Example datasets 1 - ices-taf/doc GitHub Wiki
See also: Creating TAF datasets, Bib entries, Example data records (bib entries).
This page was based on using the icesTAF
package version 4.2.0
dated
2023-03-21
.
The resulting TAF analysis created from this example is on GitHub: github.com/ices-taf-dev/wiki-example-1, if you dont want to build up the code yourself by following the example, you can skip to the end and run on your computer by downloading the complete code and running it like this:
# get code
run_dir <- download.analysis("ices-taf-dev/wiki-example-1")
# view downloaded code
browseURL(run_dir)
# run analysis
run.analysis(run_dir)
# view result
browseURL(run_dir)
In this guide
- Creating an empty TAF project
- Adding a local dataset
- Adding a local collection of data files
- Adding a file from a URL
- Adding data via a boot script
Creating an empty TAF project
First we create an empty TAF project, and in this case we will call it
example-1
, and then moving our working directory to this folder. We do
this by running
taf.skeleton("example-1")
setwd("example-1")
resulting in the following:
example-1
¦--boot
¦ °--initial
¦ °--data
¦--data.R
¦--model.R
¦--output.R
°--report.R
Adding a local dataset
First lets save or copy a file from somewhere else on our computer and
put it into the boot\initial\data
folder. Remember, this is the place
where you can bring in files that you are unable to get from other
online sources, such as web services and urls.

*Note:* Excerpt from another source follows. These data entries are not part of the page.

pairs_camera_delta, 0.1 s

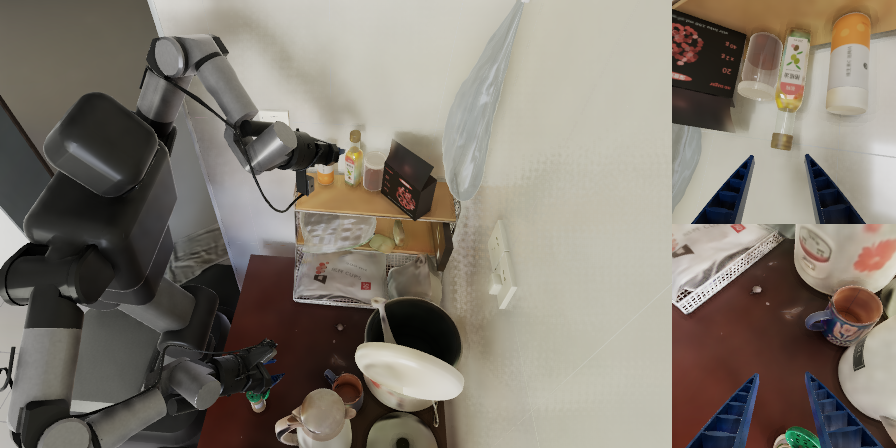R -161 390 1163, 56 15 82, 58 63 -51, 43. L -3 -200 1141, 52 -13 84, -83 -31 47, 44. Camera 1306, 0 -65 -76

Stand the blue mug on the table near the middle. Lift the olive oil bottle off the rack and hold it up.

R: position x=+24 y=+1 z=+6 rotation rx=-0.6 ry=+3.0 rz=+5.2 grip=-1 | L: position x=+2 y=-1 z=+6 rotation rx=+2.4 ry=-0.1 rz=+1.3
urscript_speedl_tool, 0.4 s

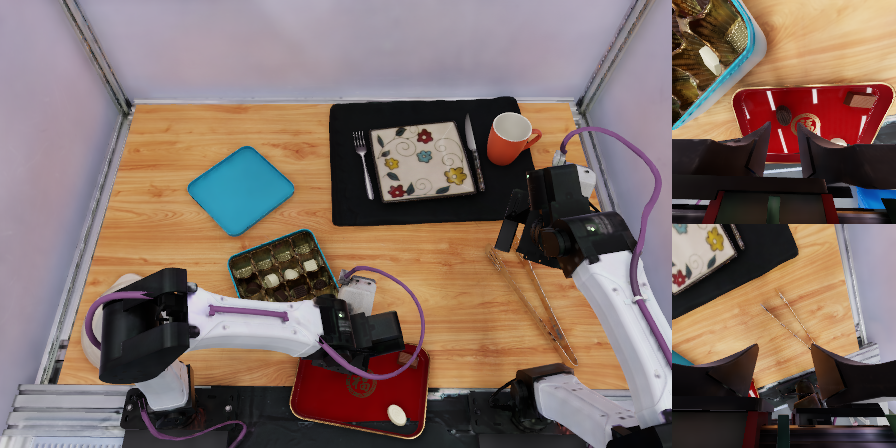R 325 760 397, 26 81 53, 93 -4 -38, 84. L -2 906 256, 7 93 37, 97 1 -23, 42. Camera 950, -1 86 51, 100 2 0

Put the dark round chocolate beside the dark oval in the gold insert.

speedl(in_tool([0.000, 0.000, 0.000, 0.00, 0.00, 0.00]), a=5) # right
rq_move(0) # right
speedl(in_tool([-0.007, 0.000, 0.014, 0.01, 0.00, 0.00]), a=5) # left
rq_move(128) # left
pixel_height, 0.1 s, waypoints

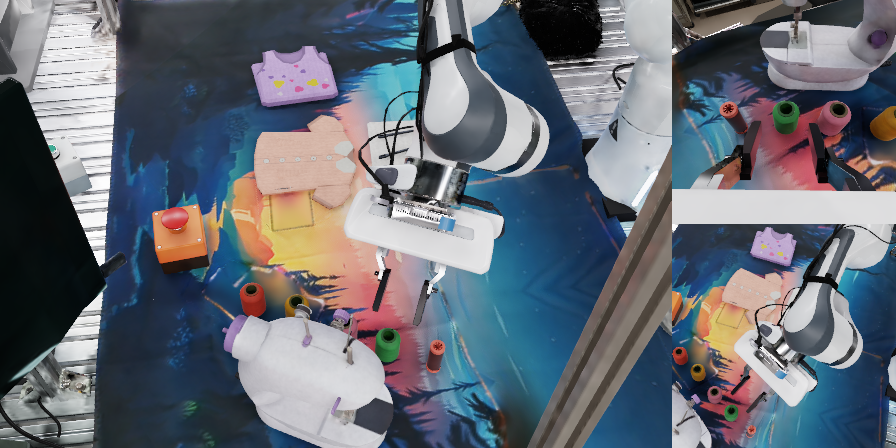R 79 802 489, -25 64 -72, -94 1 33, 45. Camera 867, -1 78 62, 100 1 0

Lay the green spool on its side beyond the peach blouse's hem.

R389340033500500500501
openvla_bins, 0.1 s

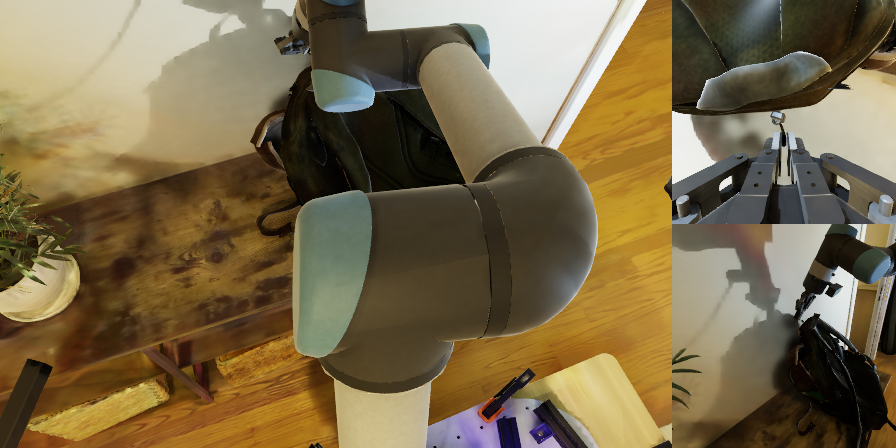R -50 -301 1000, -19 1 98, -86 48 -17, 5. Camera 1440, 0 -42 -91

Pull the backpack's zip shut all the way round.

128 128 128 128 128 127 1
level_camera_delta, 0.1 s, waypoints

In this example we will use a dataset that comes shipped with R called
trees
, and save it as a csv file.
data(trees)
write.taf(trees, dir = "boot/initial/data")
and now your project should look like this:
example-1
¦--boot
¦ °--initial
¦ °--data
¦ °--trees.csv
¦--data.R
¦--model.R
¦--output.R
°--report.R
The way TAF works, is that only data in boot/data
are allowed to be
used by the TAF scripts, and the way that the boot/data
folder is
populated is by creating entries in a file called DATA.bib
, and then
running taf.boot()
.
We will create the DATA.bib
file using the useful draft.data()
function, and as we do so, will add some useful information to document
the dataset we are importing:
draft.data(
data.files = "trees.csv",
data.scripts = NULL,
originator = "Ryan, T. A., Joiner, B. L. and Ryan, B. F. (1976) The Minitab Student Handbook. Duxbury Press.",
title = "Diameter, Height and Volume for Black Cherry Trees",
file = TRUE,
append = FALSE # create a new DATA.bib
)
after running
taf.boot()
## [12:28:57] Boot procedure running...
## Processing DATA.bib
## [12:28:57] * trees.csv
## [12:28:57] Boot procedure done
your project should now look like this:
example-1
¦--boot
¦ ¦--data
¦ ¦ °--trees.csv
¦ ¦--DATA.bib
¦ °--initial
¦ °--data
¦ °--trees.csv
¦--data.R
¦--model.R
¦--output.R
°--report.R
and you will have succesfully save, documented and imported (via running
taf.boot()
) a local dataset into your project.
Adding a local collection of data files
In this example, we will add another dataset, but this time it will be a folder containing several files. You can create this yourself however you like, but the following code will create an example for you
data(trees)
data(cars)
# make the directory we want to write to
mkdir("boot/initial/data/my-collection")
# save files there
write.taf(trees, dir = "boot/initial/data/my-collection")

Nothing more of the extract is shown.